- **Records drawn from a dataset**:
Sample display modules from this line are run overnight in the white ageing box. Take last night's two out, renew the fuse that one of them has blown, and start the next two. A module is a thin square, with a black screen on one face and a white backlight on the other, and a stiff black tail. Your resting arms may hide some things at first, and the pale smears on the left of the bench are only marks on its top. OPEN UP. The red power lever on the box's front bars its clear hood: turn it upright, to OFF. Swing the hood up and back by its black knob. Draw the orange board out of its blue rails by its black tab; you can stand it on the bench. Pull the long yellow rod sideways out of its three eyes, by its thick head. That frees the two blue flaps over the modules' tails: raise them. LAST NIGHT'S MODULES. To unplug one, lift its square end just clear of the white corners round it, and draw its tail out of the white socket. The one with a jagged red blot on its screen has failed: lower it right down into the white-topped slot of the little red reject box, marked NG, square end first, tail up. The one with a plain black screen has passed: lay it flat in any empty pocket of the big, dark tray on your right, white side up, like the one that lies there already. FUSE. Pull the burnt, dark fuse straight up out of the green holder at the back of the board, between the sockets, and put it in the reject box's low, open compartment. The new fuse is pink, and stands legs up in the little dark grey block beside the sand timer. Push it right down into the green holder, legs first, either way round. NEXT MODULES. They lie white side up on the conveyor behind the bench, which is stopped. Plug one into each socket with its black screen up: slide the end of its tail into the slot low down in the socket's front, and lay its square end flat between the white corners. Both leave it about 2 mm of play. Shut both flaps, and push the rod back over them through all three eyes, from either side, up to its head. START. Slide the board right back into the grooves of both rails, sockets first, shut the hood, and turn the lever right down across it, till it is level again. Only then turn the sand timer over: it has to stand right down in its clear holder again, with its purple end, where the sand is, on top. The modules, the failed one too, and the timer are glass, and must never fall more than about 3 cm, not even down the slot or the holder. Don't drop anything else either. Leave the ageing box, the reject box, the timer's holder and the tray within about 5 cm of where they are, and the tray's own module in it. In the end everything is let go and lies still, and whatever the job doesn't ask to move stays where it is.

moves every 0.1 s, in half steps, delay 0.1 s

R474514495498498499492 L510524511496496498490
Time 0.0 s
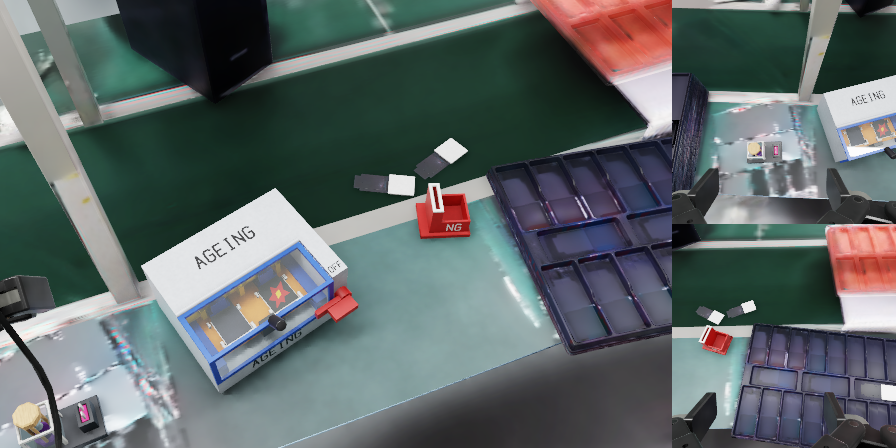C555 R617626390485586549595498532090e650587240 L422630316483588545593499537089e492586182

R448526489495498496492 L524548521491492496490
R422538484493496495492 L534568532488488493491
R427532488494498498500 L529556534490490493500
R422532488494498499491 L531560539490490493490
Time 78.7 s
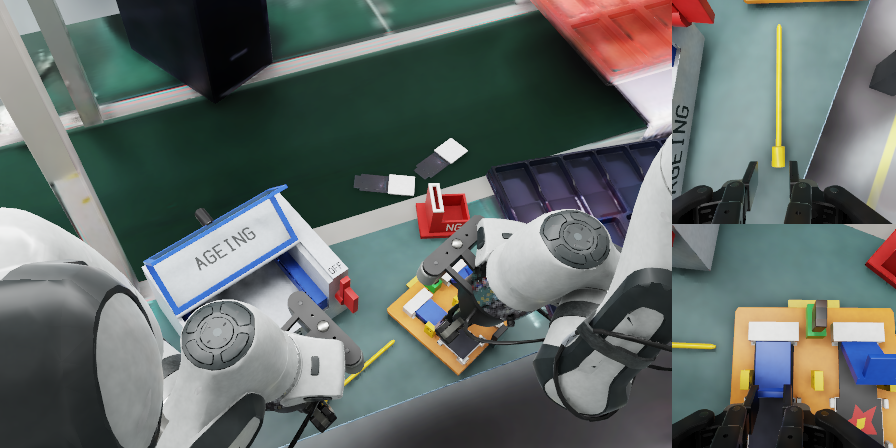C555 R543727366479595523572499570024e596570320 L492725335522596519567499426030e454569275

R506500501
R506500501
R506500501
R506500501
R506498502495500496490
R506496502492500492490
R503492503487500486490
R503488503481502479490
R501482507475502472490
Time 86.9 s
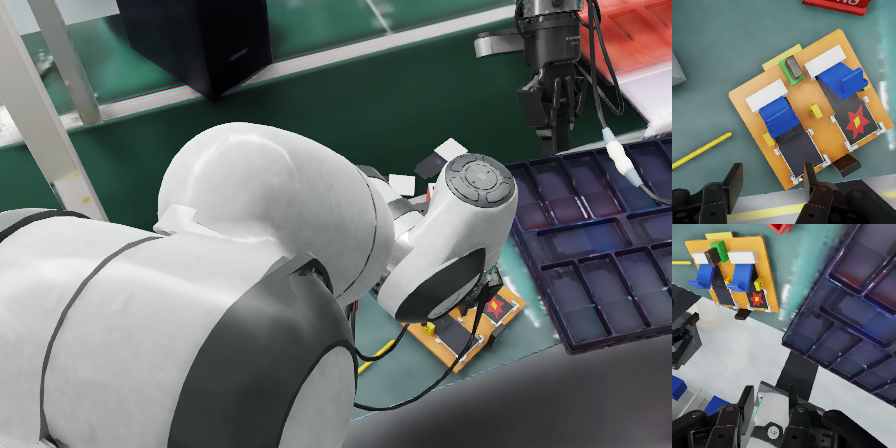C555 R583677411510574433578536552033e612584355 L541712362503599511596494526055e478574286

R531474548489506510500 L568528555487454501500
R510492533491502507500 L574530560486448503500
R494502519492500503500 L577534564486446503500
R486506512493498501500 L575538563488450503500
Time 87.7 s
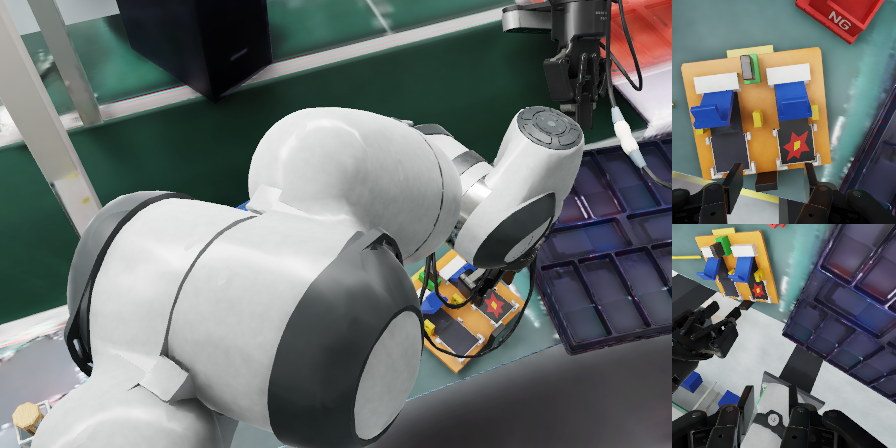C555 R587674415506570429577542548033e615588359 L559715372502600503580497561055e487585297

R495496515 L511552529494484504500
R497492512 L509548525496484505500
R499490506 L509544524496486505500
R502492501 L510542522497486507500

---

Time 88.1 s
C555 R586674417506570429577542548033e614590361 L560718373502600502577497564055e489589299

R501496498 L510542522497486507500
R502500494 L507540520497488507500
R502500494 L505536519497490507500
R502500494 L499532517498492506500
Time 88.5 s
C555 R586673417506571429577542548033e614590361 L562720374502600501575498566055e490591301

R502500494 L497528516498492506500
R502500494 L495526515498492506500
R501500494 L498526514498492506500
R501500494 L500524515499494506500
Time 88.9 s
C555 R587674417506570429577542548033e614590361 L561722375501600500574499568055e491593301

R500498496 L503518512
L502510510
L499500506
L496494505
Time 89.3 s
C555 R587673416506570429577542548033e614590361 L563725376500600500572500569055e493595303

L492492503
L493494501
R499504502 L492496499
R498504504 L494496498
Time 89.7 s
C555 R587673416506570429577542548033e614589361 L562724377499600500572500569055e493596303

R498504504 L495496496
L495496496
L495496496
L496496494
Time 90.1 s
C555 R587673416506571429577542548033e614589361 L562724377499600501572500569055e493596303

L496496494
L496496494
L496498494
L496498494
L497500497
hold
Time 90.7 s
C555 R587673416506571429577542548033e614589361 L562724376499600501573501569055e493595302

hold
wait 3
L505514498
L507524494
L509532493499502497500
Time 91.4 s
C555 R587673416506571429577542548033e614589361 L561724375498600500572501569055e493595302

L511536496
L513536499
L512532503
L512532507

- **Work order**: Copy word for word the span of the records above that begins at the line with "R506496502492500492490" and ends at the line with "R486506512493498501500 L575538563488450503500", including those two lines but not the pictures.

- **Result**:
R506496502492500492490
R503492503487500486490
R503488503481502479490
R501482507475502472490
Time 86.9 s
C555 R583677411510574433578536552033e612584355 L541712362503599511596494526055e478574286

R531474548489506510500 L568528555487454501500
R510492533491502507500 L574530560486448503500
R494502519492500503500 L577534564486446503500
R486506512493498501500 L575538563488450503500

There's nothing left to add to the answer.